5) Ajustes por época del año (se puede en todas; solo cambian los riesgos)
Verano
- Más sol y más sudor: aquí hay que ser más ordenado.
- Evita sol directo y calor fuerte sobre la zona.
- Ojo con playa/piscina por inmersión y por UV.
Invierno
- Calefacción + sequedad: más tirantez y picor.
- Bufandas, cuellos altos, gorros y capuchas: mucho roce.
Otoño/primavera
- Capas y humedad: la humedad no es el problema; lo es el roce constante de prendas.
6) Ajustes por tipo de piel
- Piel seca: tiende a tirar y picar más → hidratación fina y constante (sin pasarte).
- Piel grasa: cuidado con “tapar” la zona → menos producto, más ligero.
- Piel sensible/reactiva: cuantos menos experimentos, mejor → rutina simple.
- Piel muy expuesta al sol habitualmente: cuando esté estable, la protección solar es lo que mantiene el color mejor con el tiempo.
7) Lo que NO se hace
- No arrancar pielecitas.
- No frotar al limpiar.
- No “repasar” con maquillaje encima durante la curación.
- No aplicar ácidos/exfoliantes/retinoides cerca de la zona tratada durante la fase inicial.
- No sauna/vapor/piscina “porque solo es un ratito”.
- No sol directo “porque hoy está nublado”.
8) Señales de alarma (cuando no conviene esperar)
Consulta con tu profesional y/o con un profesional sanitario si aparece:
- Empeoramiento claro día tras día (más rojez, más dolor, más calor).
- Hinchazón marcada que no baja o aumenta.
- Secreción espesa con mal olor.
- Fiebre o malestar general.
- Reacción intensa (urticaria/ampollas extensas).
9) Lo que debes saber sobre el “resultado final” (y el retoque)
La micropigmentación tiene fases: al principio suele verse más fuerte, luego baja y después se asienta.

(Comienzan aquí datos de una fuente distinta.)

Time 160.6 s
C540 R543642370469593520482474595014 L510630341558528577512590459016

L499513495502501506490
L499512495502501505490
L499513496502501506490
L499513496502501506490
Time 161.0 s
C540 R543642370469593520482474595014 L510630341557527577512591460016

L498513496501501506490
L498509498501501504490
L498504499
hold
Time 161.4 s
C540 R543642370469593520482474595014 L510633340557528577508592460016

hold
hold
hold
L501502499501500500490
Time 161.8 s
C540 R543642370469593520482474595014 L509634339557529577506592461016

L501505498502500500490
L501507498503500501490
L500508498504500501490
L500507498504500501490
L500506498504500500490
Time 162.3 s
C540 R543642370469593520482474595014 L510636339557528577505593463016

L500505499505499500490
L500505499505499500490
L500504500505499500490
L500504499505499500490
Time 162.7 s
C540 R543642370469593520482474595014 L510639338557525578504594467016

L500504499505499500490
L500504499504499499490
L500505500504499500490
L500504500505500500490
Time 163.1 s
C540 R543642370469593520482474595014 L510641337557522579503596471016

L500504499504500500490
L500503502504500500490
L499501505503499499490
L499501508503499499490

En muchos casos, el retoque forma parte del proceso para ajustar tono, densidad o pequeñas zonas que hayan agarrado menos.
Nota importante
Este documento es información general de cuidados y no sustituye una valoración médica. Si hay signos claros de infección o reacción importante, lo responsable es consultar con un profesional sanitario.
Preguntas típicas
¿Por qué hoy se ve tan oscuro?
Es normal que al principio se vea más intenso. Baja cuando la piel empieza a estabilizarse.
¿Me lo puedo mojar?
Lo importante no es “una gota”: es evitar que la zona esté húmeda constantemente o se reblandezca (duchas largas, vapor, piscina).
¿Puedo maquillarme encima para disimular?
Durante la curación, mejor no encima de la zona tratada. Si quieres disimular, se puede trabajar alrededor, pero sin invadir el área.
¿Puedo hacer deporte?
Suave, sí. Si vas a sudar fuerte y calentar la zona a tope, mejor esperar un poco. El sudor y el calor continuos suelen dar guerra.
Me pica y se pela, ¿lo quito?
No. Se cae solo. Si lo quitas, te llevas parte del asentamiento del pigmento.
¿Puedo tomar el sol?
Durante la curación, evita sol directo. Cuando esté estable, el protector solar es el mejor aliado para que el color aguante bien.
¿Qué pasa si tengo la piel muy grasa o muy seca?
Solo cambia el “cómo” aplicas el producto: en grasa, menos y más ligero; en seca, fino pero algo más constante.
¿Cuándo sé cómo queda de verdad?
Cuando la piel se asienta. Al principio engaña: ni el tono ni la intensidad son los definitivos.
¿El retoque es normal?
En muchos casos sí: se usa para ajustar tono, densidad o pequeños huecos. No es “que haya salido mal”, es parte del proceso.